We also have a parabola with the equation y^2 = 4ax, where a is a constant.
We are given that there is a variable tangent to the ellipse that intersects the parabola at points L and M.
Let's proceed step by step to find the locus of the midpoint of LM:
Step 1: Find the equation of the tangent to the ellipse
To find the equation of the tangent, we need to differentiate the equation of the ellipse implicitly with respect to x:
2(x/a) + 2(y/b) * (dy/dx) = 0
Simplifying, we can express dy/dx as a function of x and y:
(dy/dx) = - (b/a) * (x/y)
Step 2: Find the coordinates of the points L and M on the parabola
Since the equation of the parabola is given as y^2 = 4ax, we can substitute the value of y from the equation of the tangent into the equation of the parabola:
(y/b) ^ 2 = 4a * (x/a)
Simplifying, we get:
y^2 / b^2 = 4a * (x/a)
y^2 = 4ab^2 * x
Step 3: Find the coordinates of the midpoint of LM
Let's call the coordinates of L as (x1, y1) and the coordinates of M as (x2, y2).

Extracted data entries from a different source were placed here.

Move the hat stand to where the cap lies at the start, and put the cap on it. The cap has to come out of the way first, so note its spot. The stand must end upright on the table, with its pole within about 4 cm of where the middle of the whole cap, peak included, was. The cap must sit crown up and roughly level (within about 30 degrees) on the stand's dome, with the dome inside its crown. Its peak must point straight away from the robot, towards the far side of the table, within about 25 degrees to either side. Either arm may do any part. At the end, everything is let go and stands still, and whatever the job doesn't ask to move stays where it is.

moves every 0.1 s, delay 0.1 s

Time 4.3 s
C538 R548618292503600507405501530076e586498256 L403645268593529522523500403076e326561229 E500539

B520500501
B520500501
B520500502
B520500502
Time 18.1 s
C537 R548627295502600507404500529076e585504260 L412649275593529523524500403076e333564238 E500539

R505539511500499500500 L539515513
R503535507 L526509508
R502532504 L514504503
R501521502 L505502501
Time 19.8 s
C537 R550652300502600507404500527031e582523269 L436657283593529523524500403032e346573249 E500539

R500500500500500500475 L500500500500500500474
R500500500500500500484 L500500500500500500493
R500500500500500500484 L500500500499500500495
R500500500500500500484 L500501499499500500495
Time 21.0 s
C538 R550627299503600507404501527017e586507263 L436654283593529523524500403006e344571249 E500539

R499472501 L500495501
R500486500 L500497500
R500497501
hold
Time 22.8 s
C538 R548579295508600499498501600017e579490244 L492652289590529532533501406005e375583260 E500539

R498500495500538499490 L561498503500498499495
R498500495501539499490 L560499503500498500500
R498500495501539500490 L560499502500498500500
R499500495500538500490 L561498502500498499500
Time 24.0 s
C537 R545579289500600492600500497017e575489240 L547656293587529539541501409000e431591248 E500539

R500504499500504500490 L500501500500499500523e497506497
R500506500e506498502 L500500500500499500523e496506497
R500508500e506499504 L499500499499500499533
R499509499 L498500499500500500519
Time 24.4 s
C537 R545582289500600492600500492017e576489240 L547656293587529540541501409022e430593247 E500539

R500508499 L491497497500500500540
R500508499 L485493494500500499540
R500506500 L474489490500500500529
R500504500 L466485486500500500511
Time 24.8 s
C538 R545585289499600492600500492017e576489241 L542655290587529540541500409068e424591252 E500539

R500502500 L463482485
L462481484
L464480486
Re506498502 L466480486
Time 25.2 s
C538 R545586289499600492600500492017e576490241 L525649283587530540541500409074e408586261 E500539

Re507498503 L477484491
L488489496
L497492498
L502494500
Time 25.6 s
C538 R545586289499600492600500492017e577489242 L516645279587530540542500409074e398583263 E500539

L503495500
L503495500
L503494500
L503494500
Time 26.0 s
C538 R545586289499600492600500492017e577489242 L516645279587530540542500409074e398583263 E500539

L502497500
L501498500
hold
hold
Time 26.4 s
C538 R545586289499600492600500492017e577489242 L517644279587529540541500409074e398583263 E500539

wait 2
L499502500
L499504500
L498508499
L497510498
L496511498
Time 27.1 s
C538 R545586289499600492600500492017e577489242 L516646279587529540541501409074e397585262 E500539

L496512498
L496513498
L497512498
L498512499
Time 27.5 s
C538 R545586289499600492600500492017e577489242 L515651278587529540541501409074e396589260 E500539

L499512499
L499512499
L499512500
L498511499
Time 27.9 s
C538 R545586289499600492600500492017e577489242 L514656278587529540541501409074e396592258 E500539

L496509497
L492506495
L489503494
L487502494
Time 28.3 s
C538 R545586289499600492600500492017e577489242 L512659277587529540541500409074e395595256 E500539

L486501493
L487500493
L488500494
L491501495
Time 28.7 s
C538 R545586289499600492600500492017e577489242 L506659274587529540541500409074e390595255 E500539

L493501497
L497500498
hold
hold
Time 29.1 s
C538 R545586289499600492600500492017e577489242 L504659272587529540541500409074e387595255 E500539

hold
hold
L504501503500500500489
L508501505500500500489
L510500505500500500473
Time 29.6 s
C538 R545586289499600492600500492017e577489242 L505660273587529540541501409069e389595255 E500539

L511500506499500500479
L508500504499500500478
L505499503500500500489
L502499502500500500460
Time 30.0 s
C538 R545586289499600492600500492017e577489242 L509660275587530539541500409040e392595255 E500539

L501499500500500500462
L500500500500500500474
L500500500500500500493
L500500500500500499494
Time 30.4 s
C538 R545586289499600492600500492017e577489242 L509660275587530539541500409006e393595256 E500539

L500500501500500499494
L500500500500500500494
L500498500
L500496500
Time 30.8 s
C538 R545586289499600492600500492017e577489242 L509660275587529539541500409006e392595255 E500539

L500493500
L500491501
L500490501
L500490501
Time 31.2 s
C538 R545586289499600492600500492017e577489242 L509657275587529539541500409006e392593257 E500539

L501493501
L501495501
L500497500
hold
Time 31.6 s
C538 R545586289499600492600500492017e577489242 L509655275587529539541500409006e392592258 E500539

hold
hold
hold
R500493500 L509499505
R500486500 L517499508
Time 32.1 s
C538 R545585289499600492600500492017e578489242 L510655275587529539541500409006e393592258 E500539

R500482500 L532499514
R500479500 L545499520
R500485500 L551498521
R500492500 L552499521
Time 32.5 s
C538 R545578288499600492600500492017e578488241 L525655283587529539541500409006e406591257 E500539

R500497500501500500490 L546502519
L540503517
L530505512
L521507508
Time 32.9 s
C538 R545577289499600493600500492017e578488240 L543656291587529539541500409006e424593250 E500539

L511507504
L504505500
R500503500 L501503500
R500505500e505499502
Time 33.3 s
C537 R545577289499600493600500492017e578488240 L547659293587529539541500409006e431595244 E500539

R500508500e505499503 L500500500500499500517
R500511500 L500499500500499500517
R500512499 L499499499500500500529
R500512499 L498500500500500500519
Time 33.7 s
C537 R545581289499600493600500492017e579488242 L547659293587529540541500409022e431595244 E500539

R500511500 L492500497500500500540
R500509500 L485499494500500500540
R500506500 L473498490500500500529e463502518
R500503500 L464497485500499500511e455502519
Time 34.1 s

The midpoint of LM can be found by taking the average of the x-coordinates and the y-coordinates:
Midpoint = ((x1 + x2)/2, (y1 + y2)/2)
Step 4: Find the locus of the midpoint
Now, substituting the coordinates of L and M into the equation for the midpoint, we get:
Midpoint = ((x1 + x2)/2, (y1 + y2)/2)
= ((x1 + x2)/2, (- (b/a) * (x1/y1) + (- (b/a) * (x2/y2))/2)
Simplifying further:
Midpoint = ((x1 + x2)/2, (-b/a) * ((x1/y1) + (x2/y2))/2)
= ((x1 + x2)/2, (-b/a) * (x1 * y2 + x2 * y1)/(2 * y1 * y2))
The locus of the midpoint is the set of points that satisfy this equation.
This is the final answer - the locus of the midpoint of LM in terms of the variables x1, x2, y1, and y2.